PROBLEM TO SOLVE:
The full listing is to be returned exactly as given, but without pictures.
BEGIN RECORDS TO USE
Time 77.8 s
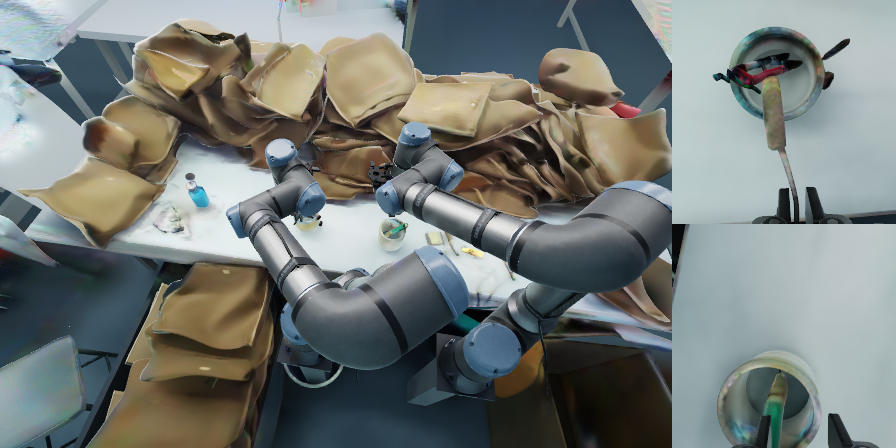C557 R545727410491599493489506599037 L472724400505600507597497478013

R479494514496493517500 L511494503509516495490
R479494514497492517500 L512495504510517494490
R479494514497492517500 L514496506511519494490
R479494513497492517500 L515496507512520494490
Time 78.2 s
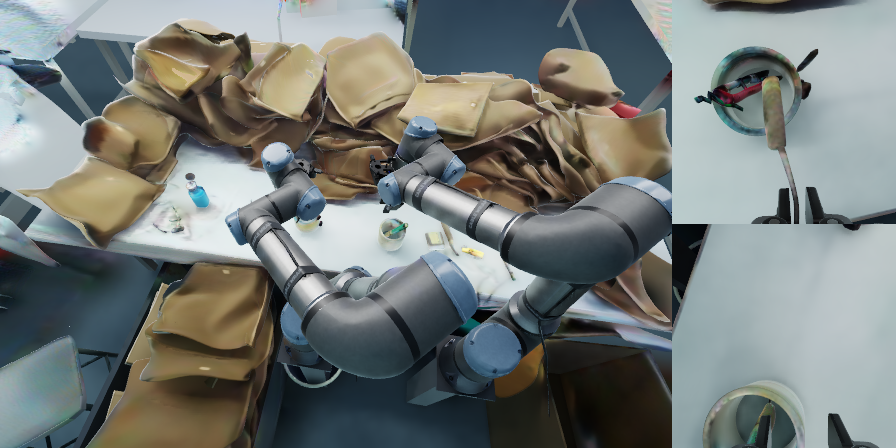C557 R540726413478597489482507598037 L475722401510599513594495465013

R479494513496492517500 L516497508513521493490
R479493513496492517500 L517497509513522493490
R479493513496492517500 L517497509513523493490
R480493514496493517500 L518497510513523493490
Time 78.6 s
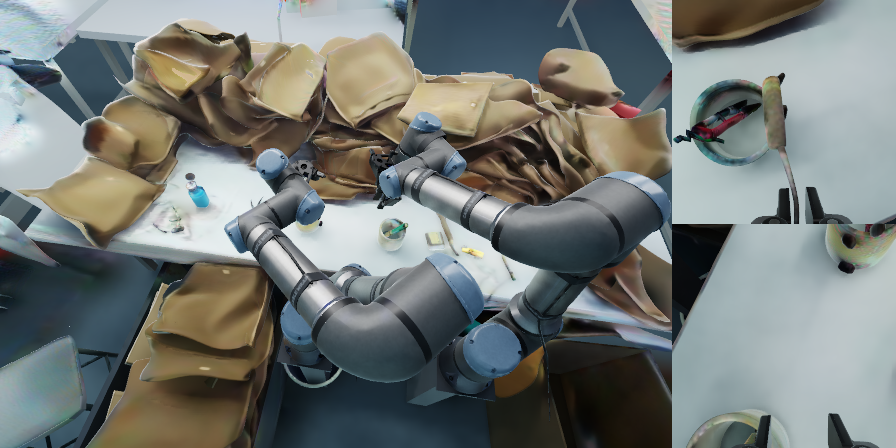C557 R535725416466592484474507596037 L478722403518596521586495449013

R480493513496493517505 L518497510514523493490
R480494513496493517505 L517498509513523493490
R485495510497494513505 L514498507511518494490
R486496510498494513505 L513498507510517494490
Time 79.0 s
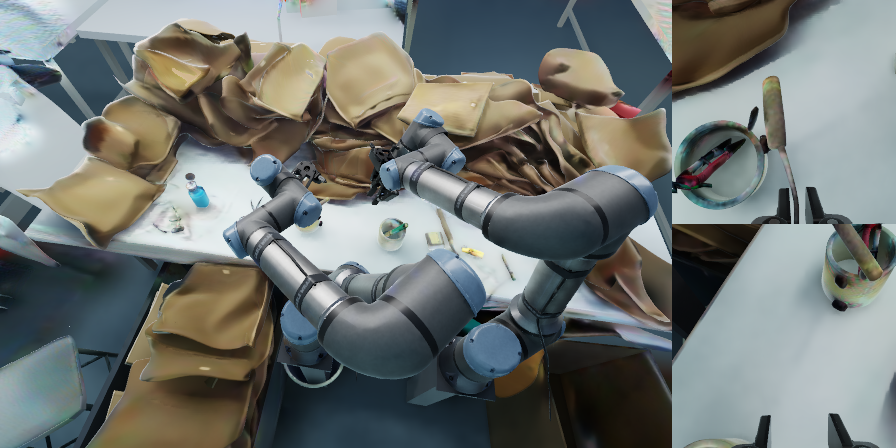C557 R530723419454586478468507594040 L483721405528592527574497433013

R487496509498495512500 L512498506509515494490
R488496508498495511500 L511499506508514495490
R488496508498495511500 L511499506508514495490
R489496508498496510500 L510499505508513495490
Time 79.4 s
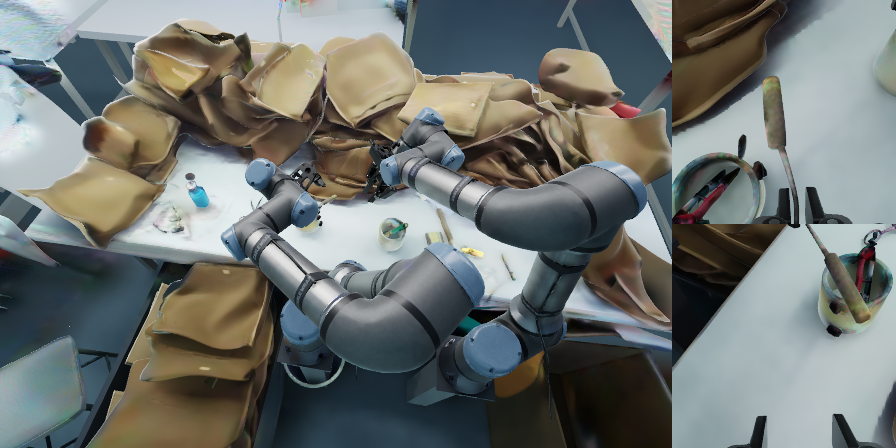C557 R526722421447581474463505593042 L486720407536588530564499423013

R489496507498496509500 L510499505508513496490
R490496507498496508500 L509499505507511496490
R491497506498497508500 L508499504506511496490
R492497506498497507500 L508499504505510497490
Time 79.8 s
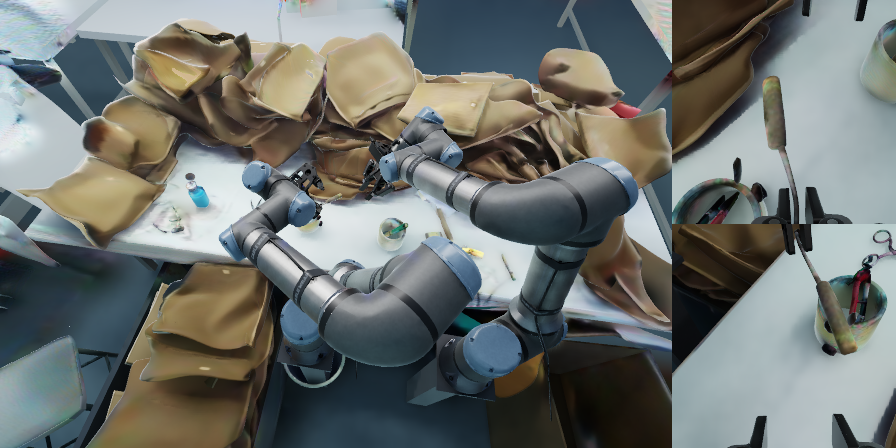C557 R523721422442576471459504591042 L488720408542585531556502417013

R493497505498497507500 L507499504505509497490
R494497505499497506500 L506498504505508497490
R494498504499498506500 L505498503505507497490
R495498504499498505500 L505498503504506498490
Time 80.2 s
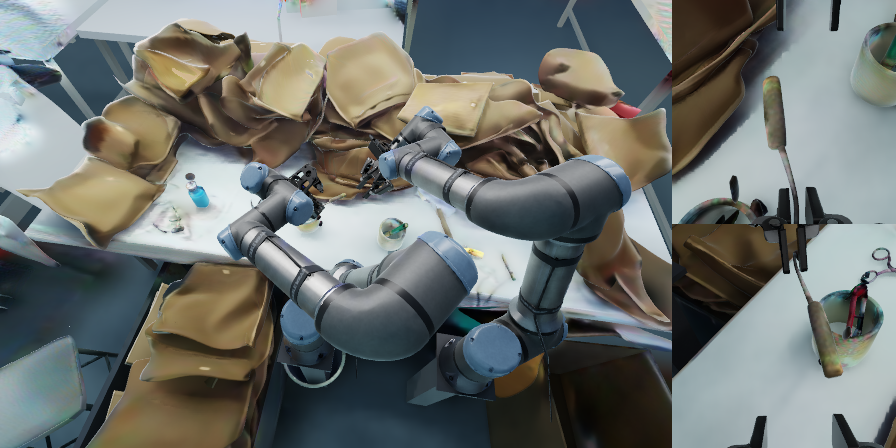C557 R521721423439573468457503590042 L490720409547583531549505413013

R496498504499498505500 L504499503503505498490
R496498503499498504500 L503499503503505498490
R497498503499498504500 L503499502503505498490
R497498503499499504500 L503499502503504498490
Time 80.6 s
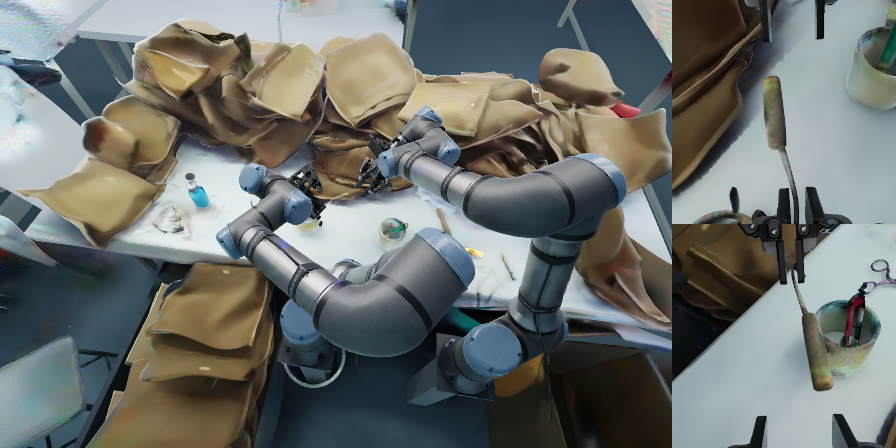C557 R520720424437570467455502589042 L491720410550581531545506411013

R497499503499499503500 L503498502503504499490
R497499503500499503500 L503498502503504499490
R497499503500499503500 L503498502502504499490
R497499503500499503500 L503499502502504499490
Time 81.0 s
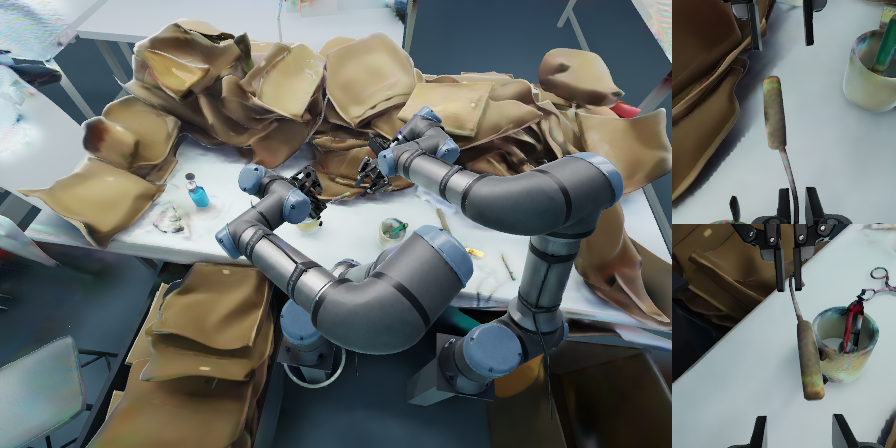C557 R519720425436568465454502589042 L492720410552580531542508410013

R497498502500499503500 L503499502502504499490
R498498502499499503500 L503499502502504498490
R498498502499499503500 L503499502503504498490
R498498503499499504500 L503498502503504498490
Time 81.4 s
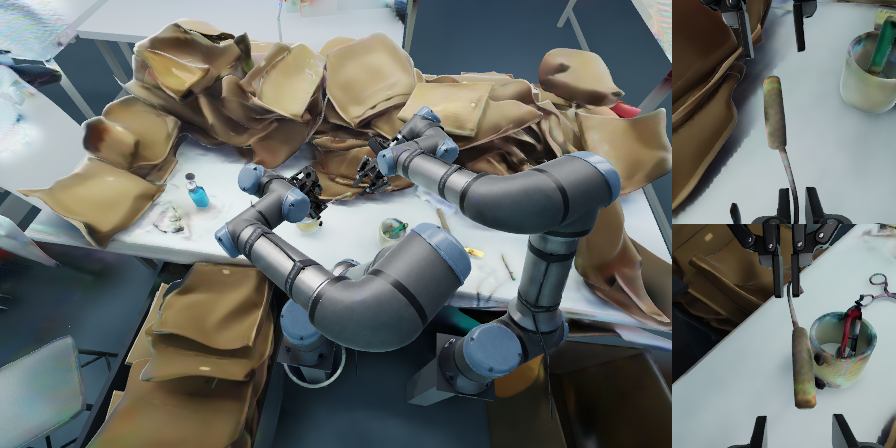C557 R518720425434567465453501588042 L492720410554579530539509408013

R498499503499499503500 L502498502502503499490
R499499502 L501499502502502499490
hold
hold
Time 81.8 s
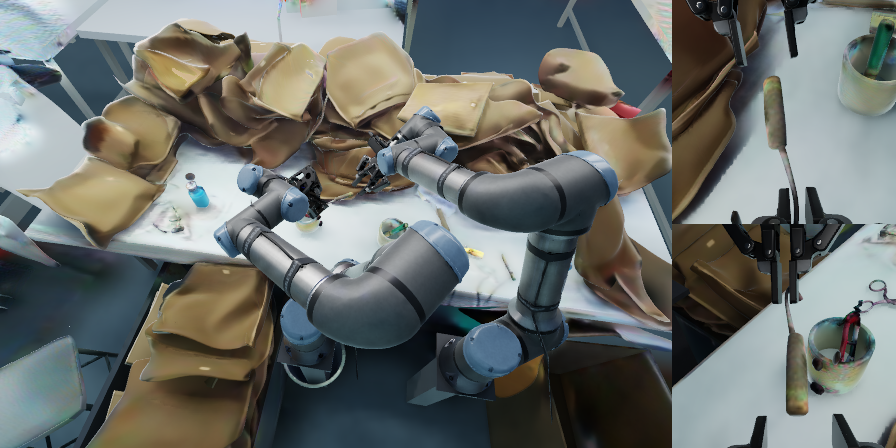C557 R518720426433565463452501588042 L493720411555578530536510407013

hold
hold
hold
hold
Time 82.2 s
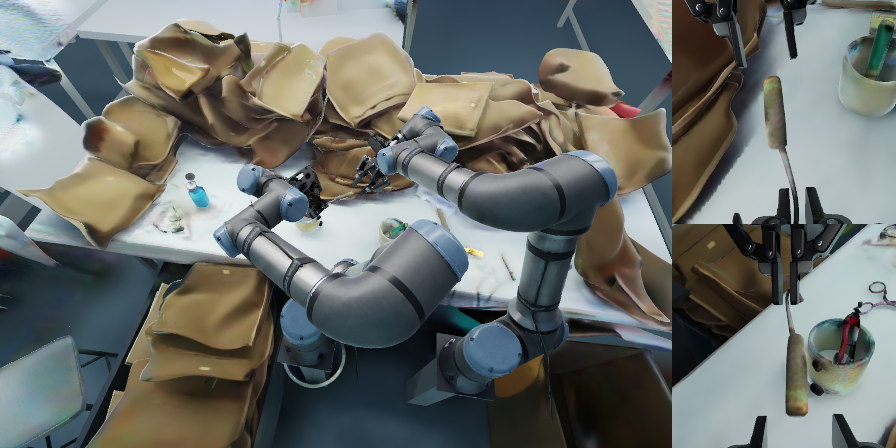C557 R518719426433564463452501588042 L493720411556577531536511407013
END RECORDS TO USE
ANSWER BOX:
Time 77.8 s
C557 R545727410491599493489506599037 L472724400505600507597497478013

R479494514496493517500 L511494503509516495490
R479494514497492517500 L512495504510517494490
R479494514497492517500 L514496506511519494490
R479494513497492517500 L515496507512520494490
Time 78.2 s
C557 R540726413478597489482507598037 L475722401510599513594495465013

R479494513496492517500 L516497508513521493490
R479493513496492517500 L517497509513522493490
R479493513496492517500 L517497509513523493490
R480493514496493517500 L518497510513523493490
Time 78.6 s
C557 R535725416466592484474507596037 L478722403518596521586495449013

R480493513496493517505 L518497510514523493490
R480494513496493517505 L517498509513523493490
R485495510497494513505 L514498507511518494490
R486496510498494513505 L513498507510517494490
Time 79.0 s
C557 R530723419454586478468507594040 L483721405528592527574497433013

R487496509498495512500 L512498506509515494490
R488496508498495511500 L511499506508514495490
R488496508498495511500 L511499506508514495490
R489496508498496510500 L510499505508513495490
Time 79.4 s
C557 R526722421447581474463505593042 L486720407536588530564499423013

R489496507498496509500 L510499505508513496490
R490496507498496508500 L509499505507511496490
R491497506498497508500 L508499504506511496490
R492497506498497507500 L508499504505510497490
Time 79.8 s
C557 R523721422442576471459504591042 L488720408542585531556502417013

R493497505498497507500 L507499504505509497490
R494497505499497506500 L506498504505508497490
R494498504499498506500 L505498503505507497490
R495498504499498505500 L505498503504506498490
Time 80.2 s
C557 R521721423439573468457503590042 L490720409547583531549505413013

R496498504499498505500 L504499503503505498490
R496498503499498504500 L503499503503505498490
R497498503499498504500 L503499502503505498490
R497498503499499504500 L503499502503504498490
Time 80.6 s
C557 R520720424437570467455502589042 L491720410550581531545506411013

R497499503499499503500 L503498502503504499490
R497499503500499503500 L503498502503504499490
R497499503500499503500 L503498502502504499490
R497499503500499503500 L503499502502504499490
Time 81.0 s
C557 R519720425436568465454502589042 L492720410552580531542508410013

R497498502500499503500 L503499502502504499490
R498498502499499503500 L503499502502504498490
R498498502499499503500 L503499502503504498490
R498498503499499504500 L503498502503504498490
Time 81.4 s
C557 R518720425434567465453501588042 L492720410554579530539509408013

R498499503499499503500 L502498502502503499490
R499499502 L501499502502502499490
hold
hold
Time 81.8 s
C557 R518720426433565463452501588042 L493720411555578530536510407013

hold
hold
hold
hold
Time 82.2 s
C557 R518719426433564463452501588042 L493720411556577531536511407013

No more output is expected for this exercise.